Penny Smith

Personal information
- Nationality: Australian
- Born: 21 April 1995 (age 31) Geelong, Australia
- Occupation: Lifeguard
- Height: 175 cm (5 ft 9 in)
- Weight: 70 kg (154 lb)

Sport
- Sport: Sports shooting
- Club: Colac Clay Target Club
- Coached by: John Maxwell

Medal record
Women's shooting
Representing Australia
Summer Olympics
| Bronze medal – third place | 2024 Paris | Trap |
World Championships
| Gold medal – first place | 2017 Moscow | Mixed team trap |
| Silver medal – second place | 2023 Baku | Team trap |
| Bronze medal – third place | 2019 Lonato del Garda | Mixed team trap |
| Bronze medal – third place | 2022 Osijek | Team trap |

= Penny Smith (sport shooter) =

Australian sports shooter

Penny Smith (born 21 April 1995) is an Australian sports shooter.

==Career==
Smith competed in the women's trap event and also the team event with Thomas Grice at the 2020 Summer Olympics.
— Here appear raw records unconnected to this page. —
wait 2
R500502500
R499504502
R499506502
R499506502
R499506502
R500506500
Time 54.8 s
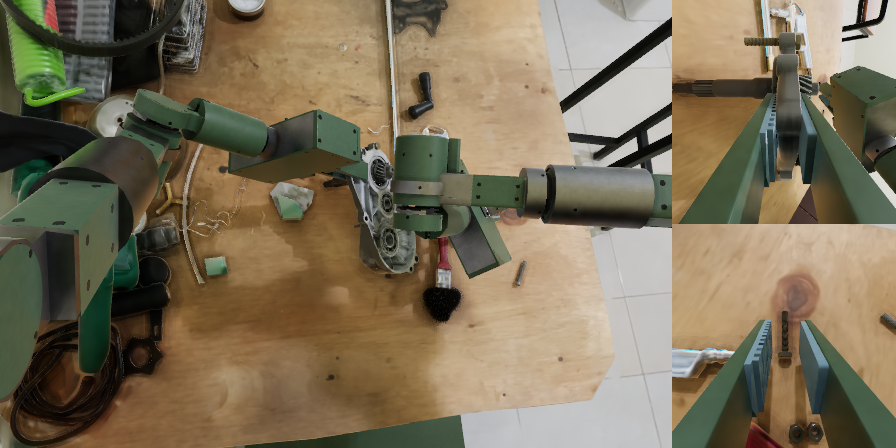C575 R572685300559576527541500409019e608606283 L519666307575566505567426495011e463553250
She did not score sufficient points in either event to advance past qualification.

3 years later, Smith competed in the women's trap event at the 2024 Summer Olympics. Smith finished the qualification round in a three-way tie for sixth, but won a shoot-off to progress to the final. Smith won her first Olympic medal by coming third to claim the bronze.